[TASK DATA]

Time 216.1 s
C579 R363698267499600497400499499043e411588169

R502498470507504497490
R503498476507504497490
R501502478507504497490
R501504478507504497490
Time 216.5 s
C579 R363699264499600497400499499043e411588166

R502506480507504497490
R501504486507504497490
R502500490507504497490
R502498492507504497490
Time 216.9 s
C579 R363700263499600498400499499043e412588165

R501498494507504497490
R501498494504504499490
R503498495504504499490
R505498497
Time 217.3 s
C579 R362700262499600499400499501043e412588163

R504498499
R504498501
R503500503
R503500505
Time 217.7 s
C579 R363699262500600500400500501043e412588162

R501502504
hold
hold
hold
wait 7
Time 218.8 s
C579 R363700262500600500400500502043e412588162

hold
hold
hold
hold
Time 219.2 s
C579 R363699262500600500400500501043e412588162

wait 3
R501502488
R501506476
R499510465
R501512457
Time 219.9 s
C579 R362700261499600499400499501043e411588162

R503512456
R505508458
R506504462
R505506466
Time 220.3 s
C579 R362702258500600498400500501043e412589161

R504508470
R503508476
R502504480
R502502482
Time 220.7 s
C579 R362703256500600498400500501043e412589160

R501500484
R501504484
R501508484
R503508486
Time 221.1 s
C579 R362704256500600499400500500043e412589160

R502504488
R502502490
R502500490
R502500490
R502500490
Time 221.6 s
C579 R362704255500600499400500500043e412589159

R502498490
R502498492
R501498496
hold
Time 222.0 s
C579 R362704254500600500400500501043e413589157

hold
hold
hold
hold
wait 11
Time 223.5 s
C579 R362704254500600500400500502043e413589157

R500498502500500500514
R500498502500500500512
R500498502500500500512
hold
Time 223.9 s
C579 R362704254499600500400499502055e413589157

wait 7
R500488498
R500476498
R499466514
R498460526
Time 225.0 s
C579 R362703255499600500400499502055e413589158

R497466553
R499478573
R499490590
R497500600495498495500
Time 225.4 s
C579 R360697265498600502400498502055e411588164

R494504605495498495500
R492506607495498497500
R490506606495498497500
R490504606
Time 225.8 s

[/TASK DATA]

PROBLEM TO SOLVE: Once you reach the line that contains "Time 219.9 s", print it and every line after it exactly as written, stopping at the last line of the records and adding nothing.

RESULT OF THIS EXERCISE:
Time 219.9 s
C579 R362700261499600499400499501043e411588162

R503512456
R505508458
R506504462
R505506466
Time 220.3 s
C579 R362702258500600498400500501043e412589161

R504508470
R503508476
R502504480
R502502482
Time 220.7 s
C579 R362703256500600498400500501043e412589160

R501500484
R501504484
R501508484
R503508486
Time 221.1 s
C579 R362704256500600499400500500043e412589160

R502504488
R502502490
R502500490
R502500490
R502500490
Time 221.6 s
C579 R362704255500600499400500500043e412589159

R502498490
R502498492
R501498496
hold
Time 222.0 s
C579 R362704254500600500400500501043e413589157

hold
hold
hold
hold
wait 11
Time 223.5 s
C579 R362704254500600500400500502043e413589157

R500498502500500500514
R500498502500500500512
R500498502500500500512
hold
Time 223.9 s
C579 R362704254499600500400499502055e413589157

wait 7
R500488498
R500476498
R499466514
R498460526
Time 225.0 s
C579 R362703255499600500400499502055e413589158

R497466553
R499478573
R499490590
R497500600495498495500
Time 225.4 s
C579 R360697265498600502400498502055e411588164

R494504605495498495500
R492506607495498497500
R490506606495498497500
R490504606
Time 225.8 s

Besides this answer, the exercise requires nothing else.